The mixture likely included DNA profiles from three people, one of them male, Butler confirmed, but the profiles could only include either Paul Flores or Smart — not both.
“If it were one, then it could not have been the other, right?” Sanger asked. “Yes,” Butler responded.
On cross examination, Mesick confirmed that Butler did not check the pH of the soil samples before testing them — something Butler said is not required. When asked, Butler said that the blood found on the soil could have been from a human, a ferret or a primate because no DNA evidence could be found.
Defense Asks For Mistrial Following Heated Moment in Court
Sanger attempted to move for a mistrial Tuesday, alleging the prosecution engaged in misconduct when questioning a Sheriff’s Office detective. The judge ultimately denied the motion during a brief proceeding outside of the presence of the jury.
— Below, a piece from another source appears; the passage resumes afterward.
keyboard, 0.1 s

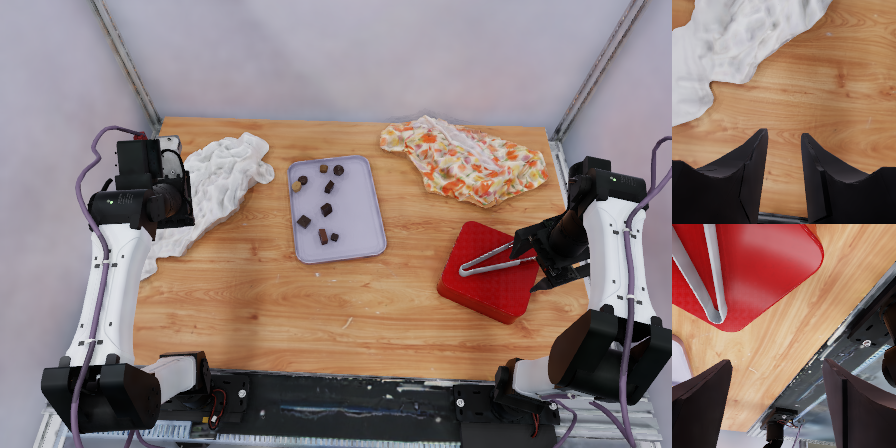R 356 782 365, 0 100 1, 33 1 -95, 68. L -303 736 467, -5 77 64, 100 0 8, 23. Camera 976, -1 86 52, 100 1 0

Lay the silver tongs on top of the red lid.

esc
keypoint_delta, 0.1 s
The motion came after a heated moment in the courtroom between Sanger and Peuvrelle while questioning Det. Clint Cole about a white truck owned by Paul Flores. Cole confirmed the white Nissan truck was two-wheel drive, and currently in the custody of the Sheriff’s Office.
Sanger asked Cole on cross-examination if he knew whether the truck had been raised or modified since 1996. Cole replied he had no personal knowledge of that and did not see any evidence.
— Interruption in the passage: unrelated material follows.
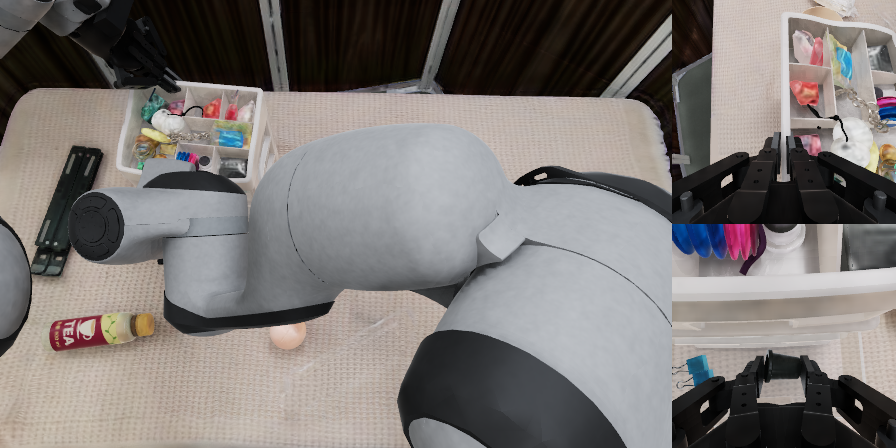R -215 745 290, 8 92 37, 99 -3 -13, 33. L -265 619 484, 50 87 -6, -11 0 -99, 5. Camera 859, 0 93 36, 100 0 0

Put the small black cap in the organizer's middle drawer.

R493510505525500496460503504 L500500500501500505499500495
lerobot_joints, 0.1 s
Next, Peuvrelle asked Cole if he was present in the courtroom when witness Jennifer Hudson testified the truck she saw Flores drive appeared to be four-wheel drive. This drew a passionate objection from Sanger, shouting “Mr. Peuvrelle knows better than that. I have a motion” over Peuvrelle. The prosecutor quipped back, “He opened the door, your honor.”
O’Keefe quickly excused the jury to address the objection on the record. Sanger alleged Peuvrelle “not only asked what he knew was a leading question, he also asked a misleading question and asked a second question while the objection was still pending.” He called Peuvrelle’s actions “prosecutorial misconduct” and motioned for a mistrial in the case. “This isn’t ‘Law and Order,’ ” Sanger said.
The defense attorney called the question “totally inappropriate” because the question implied Hudson saw Flores’ specific truck, adding that Peuvrelle “knows that Jennifer Hudson has committed perjury.” Peuvrelle said there was no misconduct, and that he was simply responding to a question asked by Sanger.
He also noted Hudson testified that she saw what appeared to be a four-wheel-drive truck, calling the question he asked “fair game.” Mesick did not join Sanger’s motion, and O’Keefe ultimately denied it.
Court is expected to resume Wednesday morning with the defense’s first witness.